= Kitasoo =

Tribe of Tsimshian people

The Kitasoo are one of the 14 tribes of the Tsimshian people in Canada, who inhabit, along with the Xai'xais, the village of Klemtu, British Columbia. The name Kitasoo derives from the Tsimshian name Gidestsu, from git- (people of) and disdzuu, which refers to a large, tiered house-depression. The Kitasoo, along with the Gitga'ata Tsimshians at Hartley Bay, B.C., are often classed as "Southern Tsimshian," their traditional language being the southern dialect of the Tsimshian language.
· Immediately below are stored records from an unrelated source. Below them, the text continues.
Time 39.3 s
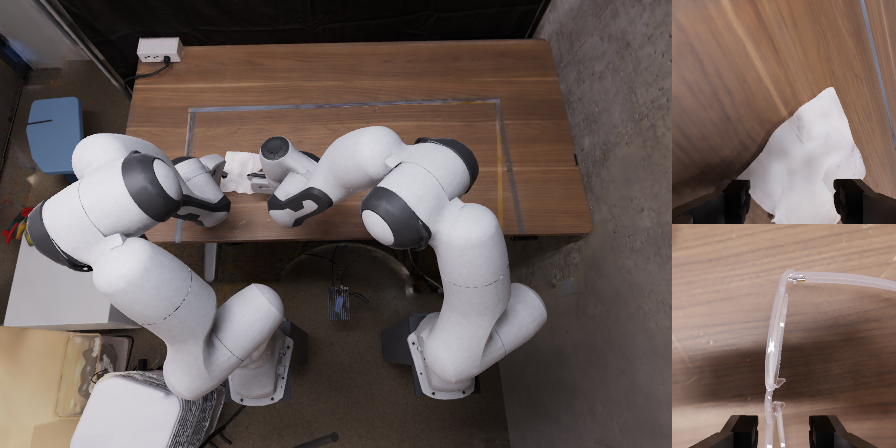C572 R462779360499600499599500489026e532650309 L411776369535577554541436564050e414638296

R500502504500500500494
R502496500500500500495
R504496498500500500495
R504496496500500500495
Their band government is the Kitasoo/Xaixais First Nation, a member government of the Wuikinuxv-Kitasoo-Nuxalk Tribal Council.

The anthropologist Marius Barbeau recorded in 1947 that John Starr was of the "Klemtu" tribe and held the hereditary name Lagax'niitsk.

==Prehistoric culture==
Some information is known about the lifestyle and diet of the prehistoric Kitasoo based upon archaeological recovery. For example, the Kitasoo exploited numerous flora and fauna as food sources including the Whitebark Raspberry, Rubus leucodermis.

==Bibliography==

- Barbeau, Marius (1950) Totem Poles. 2 vols. (Anthropology Series 30, National Museum of Canada Bulletin 119.) Ottawa: National Museum of Canada.
- Miller, Jay (1981) "Moieties and Cultural Amnesia: Manipulation of Knowledge in a Pacific Northwest Coast Native Community," Arctic Anthropology, vol. 18, no. 1, pp. 23–32.
- Miller, Jay (1982) "Tsimshian Moieties and Other Clarifications," Northwest Anthropological Research Notes, vol. 16, no. 2, pp. 148–164.